The Chino, Calif., painter is one of about 70 artists who will create paintings on the streets and sidewalks — as spectators watch — for Bella Strada, an Italian-styled street-painting festival going on Saturday and Sunday at the Gilbert shopping center.

By the time Julie Kirk-Purcell completes her enormous painting of a mythical desert cat, she’ll have an aching back, sore knees and practically no fingerprints.

A professional artist creating a 20-foot-by-35-foot image in the middle of the street at SanTan Village, Kirk-Purcell will spend most of four days crawling around on the asphalt, bent over her pastels and blending colors with her bare fingertips.

“Inevitibly people will feel pity and ask you ‘Can I get you anything?’ It’s not so bad,” she says.

The Chino, Calif., painter is one of about 70 artists who will create paintings on the streets and sidewalks — as spectators watch — for Bella Strada, an Italian-styled street-painting festival going on Saturday and Sunday at the Gilbert shopping center.

The event is a fundraiser for Save the Family, the Mesa-based nonprofit that teaches families the skills to transition from homelessness to self-sufficiency. In addition to the free street-painting festival, Bella Strada will feature a $10-per-head kids’ zone and food tasting; all the money raised goes to the charity, which assisted 300 Arizona families in 2009.

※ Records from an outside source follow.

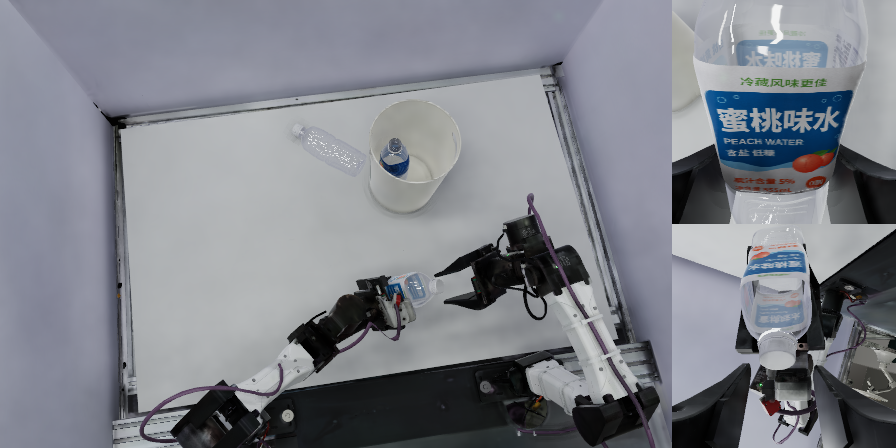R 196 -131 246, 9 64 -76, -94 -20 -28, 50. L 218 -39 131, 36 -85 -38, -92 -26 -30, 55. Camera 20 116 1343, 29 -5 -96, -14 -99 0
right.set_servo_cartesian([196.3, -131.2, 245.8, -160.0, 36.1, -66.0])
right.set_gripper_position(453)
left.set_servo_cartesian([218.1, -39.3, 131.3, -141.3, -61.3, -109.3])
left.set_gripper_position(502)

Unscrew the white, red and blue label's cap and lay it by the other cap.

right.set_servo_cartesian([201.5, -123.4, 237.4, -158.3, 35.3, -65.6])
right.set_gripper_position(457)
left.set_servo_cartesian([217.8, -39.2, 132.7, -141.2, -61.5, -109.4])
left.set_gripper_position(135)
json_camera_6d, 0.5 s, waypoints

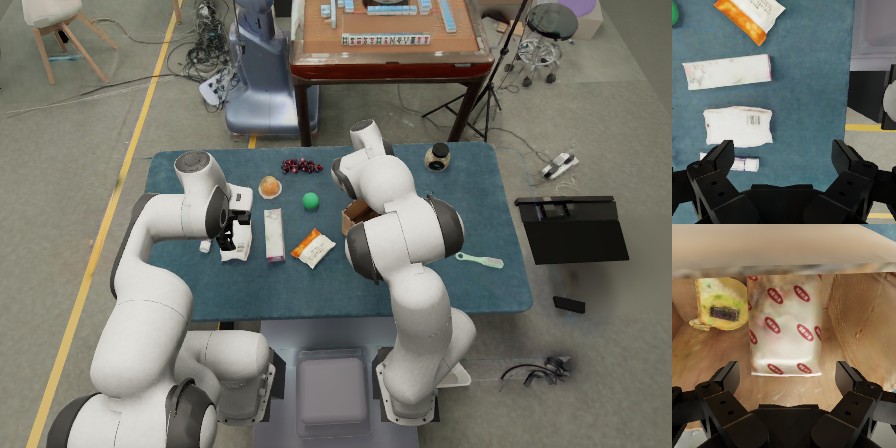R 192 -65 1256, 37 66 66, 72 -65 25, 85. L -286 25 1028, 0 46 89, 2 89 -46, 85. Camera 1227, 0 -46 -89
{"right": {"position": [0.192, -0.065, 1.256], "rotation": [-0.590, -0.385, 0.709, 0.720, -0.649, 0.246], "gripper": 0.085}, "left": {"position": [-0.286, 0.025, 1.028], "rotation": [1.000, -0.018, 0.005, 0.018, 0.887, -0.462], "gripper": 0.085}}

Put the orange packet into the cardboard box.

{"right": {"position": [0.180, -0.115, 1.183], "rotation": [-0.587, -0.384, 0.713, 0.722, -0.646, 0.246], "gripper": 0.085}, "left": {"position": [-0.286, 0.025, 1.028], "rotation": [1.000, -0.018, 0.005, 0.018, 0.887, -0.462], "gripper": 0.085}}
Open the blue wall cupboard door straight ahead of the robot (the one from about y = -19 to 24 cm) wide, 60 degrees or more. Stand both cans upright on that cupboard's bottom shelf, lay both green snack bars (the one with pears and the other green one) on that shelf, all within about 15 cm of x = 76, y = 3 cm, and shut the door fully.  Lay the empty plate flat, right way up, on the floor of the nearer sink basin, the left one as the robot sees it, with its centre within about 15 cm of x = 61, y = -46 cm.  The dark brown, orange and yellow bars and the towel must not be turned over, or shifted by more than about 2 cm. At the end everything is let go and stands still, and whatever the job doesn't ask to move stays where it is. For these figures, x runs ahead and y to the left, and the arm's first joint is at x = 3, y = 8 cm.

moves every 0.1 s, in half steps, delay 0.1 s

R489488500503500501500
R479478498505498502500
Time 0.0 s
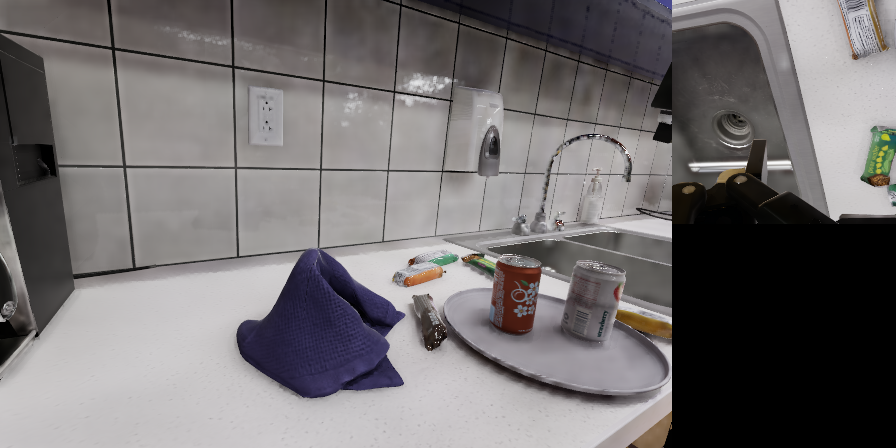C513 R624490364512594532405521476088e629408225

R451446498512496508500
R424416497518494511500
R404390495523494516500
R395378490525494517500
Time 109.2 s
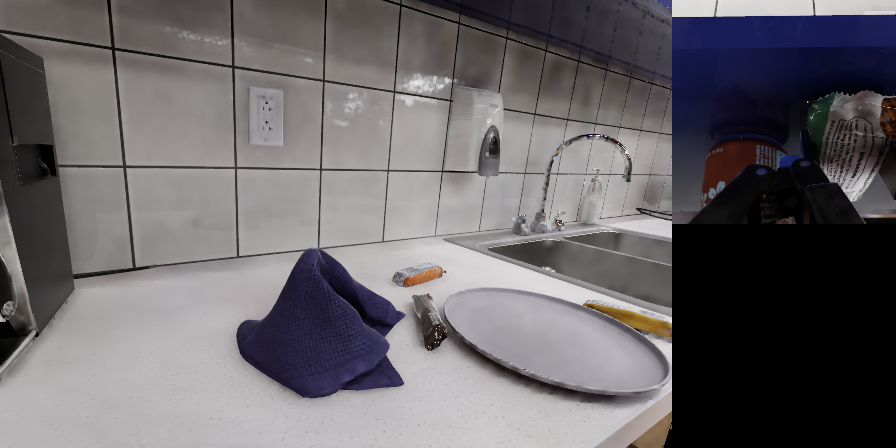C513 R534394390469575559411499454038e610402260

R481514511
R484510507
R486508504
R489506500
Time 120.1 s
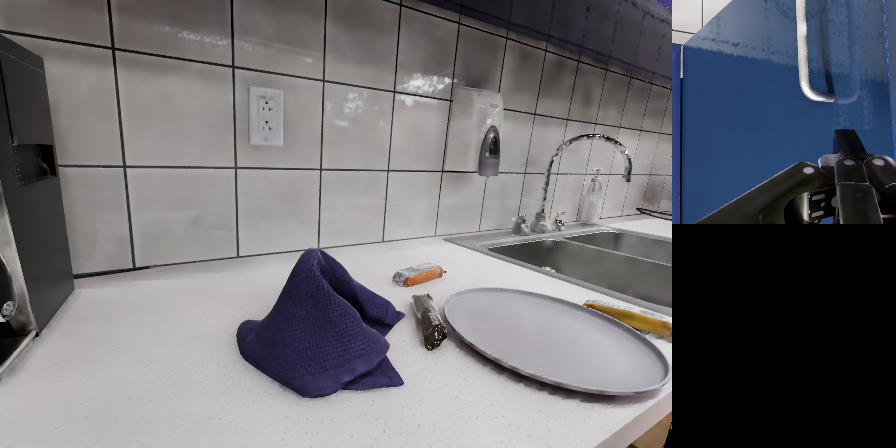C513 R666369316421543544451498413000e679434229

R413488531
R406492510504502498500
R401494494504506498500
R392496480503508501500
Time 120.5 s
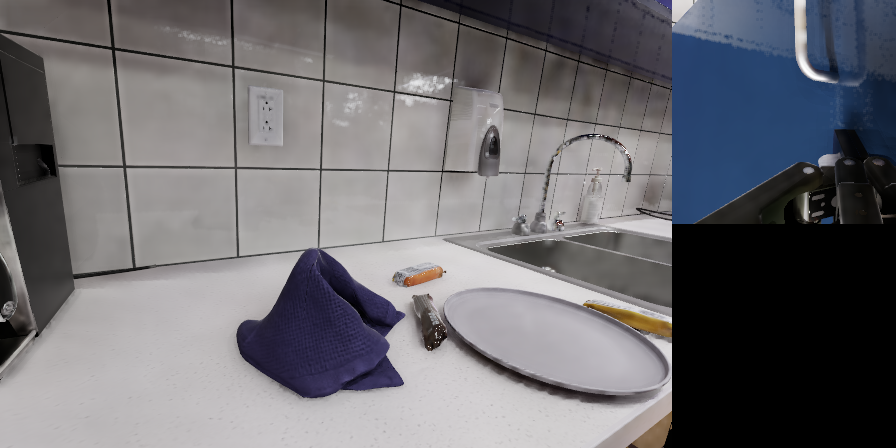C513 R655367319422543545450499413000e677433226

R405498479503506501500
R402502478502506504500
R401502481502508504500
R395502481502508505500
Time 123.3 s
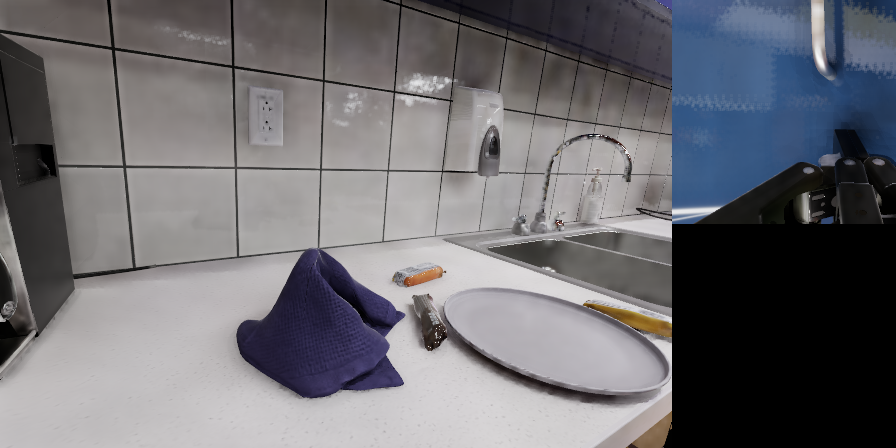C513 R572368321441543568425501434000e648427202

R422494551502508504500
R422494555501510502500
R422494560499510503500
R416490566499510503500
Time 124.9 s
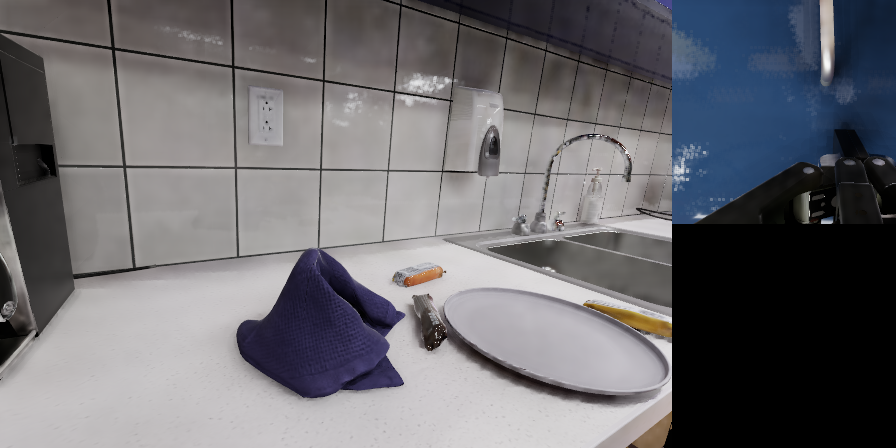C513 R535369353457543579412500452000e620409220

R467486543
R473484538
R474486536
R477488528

Kirk-Purcell, 44, travels the world creating images like the one she’ll be painting in Gilbert. She sketches her drawing out in blue pastel, sometimes filling in large portions first with tempera paint to help the pastels adhere to the pavement and cover more ground. The entire effect is achieved with pastels, a damp rag and a long white rope.

“I tape one end down to my perspective point, and I can stretch it in any direction from there; it helps me get the scale and perspective a little more correct,” she says.

For Bella Strada, she’s painting a three-dimensional desert canyon with a castle, a flying dragon and a giant winged mountain lion lapping water from a pool.

“I try not to take many breaks. I like to be out here as much as possible for people stopping by to watch. When you think about it, most artists work privately in a studio. Not a lot of people get to see art being created. It’s kind of the cool part about being a street artist,” she says.

Kirk-Purcell will paint nearly ’round the clock on Saturday and Sunday, aiming to be finished by Sunday afternooon.

“People always ask if your painting is going to be washed away, and ‘Won’t you be upset if it’s washed away?’ ” says the artist, who also teaches at Irvine Valley College. “But the thing about street artists — it’s not about the finished product for us. It’s kind of nice to be able to try something new and know it’s not going to be around forever. Of course, sometimes you create something really beautiful, and you just hope you got good pictures.”